Manusia Bijak dan Mapan Spiritualitas, Faham Akan Takdir

Bagikan

Share on facebook
Share on twitter
Share on whatsapp
Share on telegram
Share on pinterest
AKBP Dr. Dewa Wijaya bersama keluarga saat perayaan ulang tahun putri sulungnya Dewa Ayu Padma Wijaya

AL IQRO’ Ampenan – “Setiap detik usia manusia bertambah. Setiap detik pula sisa usia manusia berkurang. Sampai akhirnya sisa usia tersebut akan habis dan bermuara pada kembalinya manusia kepada Sang Pencipta,”kalimat tersebut mengawali percakapan bernuansa filosofis yang dilontarkan Dr. Dewa Wijaya pada suatu kesempatan, disela perayaan ulang tahun putri sulungnya Dewa Ayu Padma Wijaya di Jakarta, Kamis (29/6).

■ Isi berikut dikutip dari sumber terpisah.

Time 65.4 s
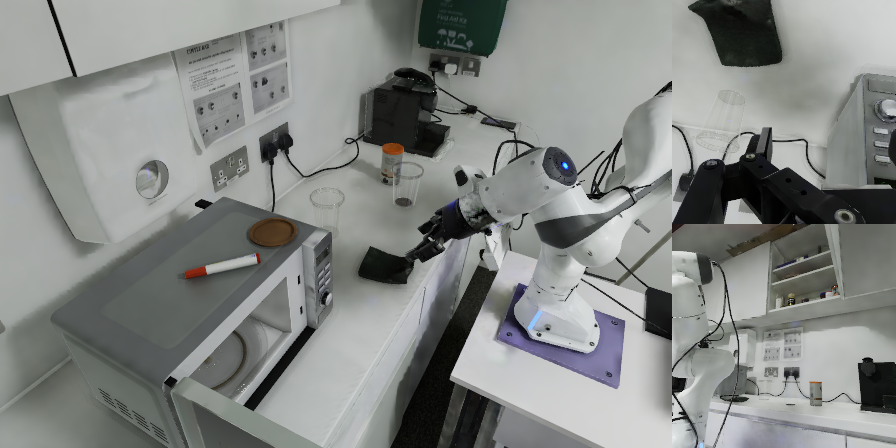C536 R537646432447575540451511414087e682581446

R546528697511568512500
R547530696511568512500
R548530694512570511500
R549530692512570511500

Dewa yang dikenal cukup akrab dengan lingkungan para pemuka berbagai Agama dan kepercayaan itu, familiar dengan berbagai bentuk pemahaman yang berkaitan dengan filosofi kehidupan. Menurutnya berbagai referensi dari sejumlah keyakinan yang dianut manusia, menyebutkan berbagai hal baik mengenai pemahaman tentang akhir dari kehidupan manusia.

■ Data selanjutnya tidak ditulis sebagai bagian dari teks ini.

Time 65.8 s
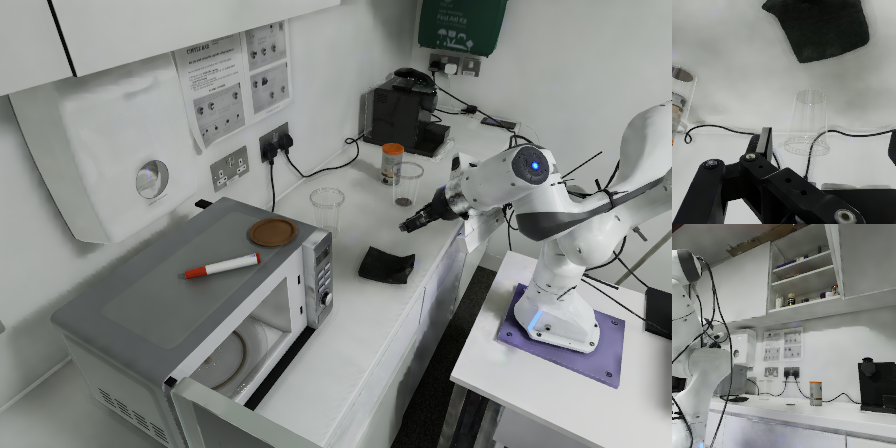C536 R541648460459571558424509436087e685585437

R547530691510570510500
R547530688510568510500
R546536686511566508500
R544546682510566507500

“Takdir manusia adalah berpulang. Sehebat apapun manusia, sekuasa apapun dia bahkan sesakti apapun ilmu yang dimilikinya. Jika takdir itu datang, manusia yang bijak dan mapan spiritualitasnya. Justru akan melepasakan segalanya,” sambung Dewa yang kesehariannya diabdikan sebagai prajurit penegak hukum pada institusi Bhayangkara di Jakarta itu.

Dewa secara jelas menyebutkan bahwa semua yang dimiliki manusia dalam hidupnya, sangat tidak layak untuk membuatnya tidak menyukai tahap akhir dari kehidupan tersebut. Meskipun manusia tersebut memiliki berbagai kemampuan bahkan kedigdayaan, yang membuatnya seakan berada pada tingkat yang berjarak jauh dari akhir kehidupan.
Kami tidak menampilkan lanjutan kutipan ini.